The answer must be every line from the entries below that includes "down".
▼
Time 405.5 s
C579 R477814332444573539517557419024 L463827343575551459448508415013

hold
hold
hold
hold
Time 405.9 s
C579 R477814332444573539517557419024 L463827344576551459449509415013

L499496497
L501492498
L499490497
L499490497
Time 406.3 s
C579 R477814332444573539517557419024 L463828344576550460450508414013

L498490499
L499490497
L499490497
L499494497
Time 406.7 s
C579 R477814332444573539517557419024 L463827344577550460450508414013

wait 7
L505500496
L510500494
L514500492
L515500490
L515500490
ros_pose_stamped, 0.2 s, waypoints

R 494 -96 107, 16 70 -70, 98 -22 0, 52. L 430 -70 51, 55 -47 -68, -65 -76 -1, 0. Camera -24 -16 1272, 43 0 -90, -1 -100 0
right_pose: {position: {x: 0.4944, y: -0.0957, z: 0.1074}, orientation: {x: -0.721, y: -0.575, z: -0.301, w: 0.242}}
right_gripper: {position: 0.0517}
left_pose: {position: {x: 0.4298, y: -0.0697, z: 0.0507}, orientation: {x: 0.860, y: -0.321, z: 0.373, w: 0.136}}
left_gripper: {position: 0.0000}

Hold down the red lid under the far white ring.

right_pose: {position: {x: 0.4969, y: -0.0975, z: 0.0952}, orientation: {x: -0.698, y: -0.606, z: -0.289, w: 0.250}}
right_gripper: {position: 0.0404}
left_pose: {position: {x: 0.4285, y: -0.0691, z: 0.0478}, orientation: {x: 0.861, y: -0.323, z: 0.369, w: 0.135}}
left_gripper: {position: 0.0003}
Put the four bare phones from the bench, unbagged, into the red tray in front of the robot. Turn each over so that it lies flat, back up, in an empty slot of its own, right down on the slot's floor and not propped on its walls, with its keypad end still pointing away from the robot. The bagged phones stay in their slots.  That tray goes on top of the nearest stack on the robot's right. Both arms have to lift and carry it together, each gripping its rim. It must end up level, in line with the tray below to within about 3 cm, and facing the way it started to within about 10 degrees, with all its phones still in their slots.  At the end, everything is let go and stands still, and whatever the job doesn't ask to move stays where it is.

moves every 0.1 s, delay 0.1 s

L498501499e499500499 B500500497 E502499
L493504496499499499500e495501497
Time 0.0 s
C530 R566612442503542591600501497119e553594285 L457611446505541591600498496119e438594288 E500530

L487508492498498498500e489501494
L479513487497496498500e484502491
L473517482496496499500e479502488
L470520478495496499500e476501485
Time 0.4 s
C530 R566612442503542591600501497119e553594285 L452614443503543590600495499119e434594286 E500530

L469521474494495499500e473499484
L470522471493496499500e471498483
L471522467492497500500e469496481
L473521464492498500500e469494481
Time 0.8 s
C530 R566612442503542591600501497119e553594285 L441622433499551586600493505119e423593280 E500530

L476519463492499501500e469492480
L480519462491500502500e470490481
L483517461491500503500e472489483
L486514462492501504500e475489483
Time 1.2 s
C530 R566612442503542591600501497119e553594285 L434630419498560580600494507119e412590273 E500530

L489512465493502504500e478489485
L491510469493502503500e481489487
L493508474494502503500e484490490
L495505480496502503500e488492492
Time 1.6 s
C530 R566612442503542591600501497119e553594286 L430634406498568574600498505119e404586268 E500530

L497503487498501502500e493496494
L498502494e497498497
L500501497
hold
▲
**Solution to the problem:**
Hold down the red lid under the far white ring.
Put the four bare phones from the bench, unbagged, into the red tray in front of the robot. Turn each over so that it lies flat, back up, in an empty slot of its own, right down on the slot's floor and not propped on its walls, with its keypad end still pointing away from the robot. The bagged phones stay in their slots.  That tray goes on top of the nearest stack on the robot's right. Both arms have to lift and carry it together, each gripping its rim. It must end up level, in line with the tray below to within about 3 cm, and facing the way it started to within about 10 degrees, with all its phones still in their slots.  At the end, everything is let go and stands still, and whatever the job doesn't ask to move stays where it is.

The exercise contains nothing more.